Saudada por suas sobrancelhas erguidas de indignação, a imprensa começou a invadir sua vida privada. Quase todas as semanas de 1935, algum jornal trazia a manchete: "Hepburn está casada com Leland Hayward?". Ela acabara de obter o divórcio do marido, cujo trabalho em Nova York o mantinha a um continente de distância dela, e Hayward, que desde então se tornou produtor de sucessos como South Pacific [Pacífico Sul], Mister Roberts e Call me madam [Sua excelência, a embaixatriz], era então seu empresário.

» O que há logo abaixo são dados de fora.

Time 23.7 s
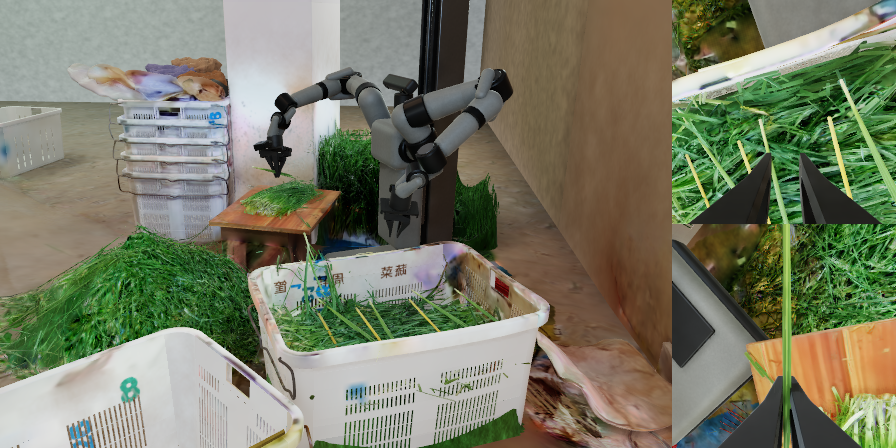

Era também um aviador amador e os repórteres entraram em ação quando ele e Hepburn voaram até Saint Louis em um avião de dois lugares. "O senhor é o empresário de miss Hepburn?", perguntou um jornalista local. "Não", disse Hayward, mentindo de maneira deslavada, "sou apenas seu marido." A próxima parada deles foi um pouso forçado em Pittsburgh, onde uma multidão de jornalistas atravessou a pista. "Você é o marido da miss Hepburn?", gritaram sete deles. "Não", disse Hayward, arrependido, mas ainda afável, "sou apenas seu empresário." Mas já era tarde e a notícia de uma fuga chegou a todas as primeiras páginas. Hayward, para abafar a história, foi depois forçado a adotar métodos mais diretos. "Vocês acham que sou algum tipo de bobo?", respondeu ironicamente quando lhe perguntaram se Hepburn era ou não sua noiva.
Em 1936, a pergunta era: "Hepburn e Howard Hughes casam?". Hughes, o esportista milionário que fez Hell's angels [Anjos do inferno], e, com esse filme, a fama de Jean Harlow, foi amplamente anunciado como sucessor de Hayward e durante vários meses Hepburn viveu em estado de sítio, trancada em quartos de hotéis; em certa ocasião, driblou os repórteres descendo por uma escada de incêndio, depois de equipar sua criada com um disfarce de óculos escuros, calças compridas e casaco de pele, e instruções para que esta se entregasse.
Corriam outras histórias também: de como Francis Lederer, com quem contracenou em Break of hearts [Corações partidos], abandonou as gravações depois de um dia de filmagem, queixando-se de que as câmeras jamais pareciam apontar na direção dele. Enquanto isso, as violentas propensões à vida ao ar livre de Hepburn ajudavam a alimentar uma lenda: ela montava, nadava e jogava tênis exaustiva e diariamente, e seu treinador de golfe ganhou espaço na imprensa ao anunciar que ela raramente completava o percurso em mais de oitenta pontos.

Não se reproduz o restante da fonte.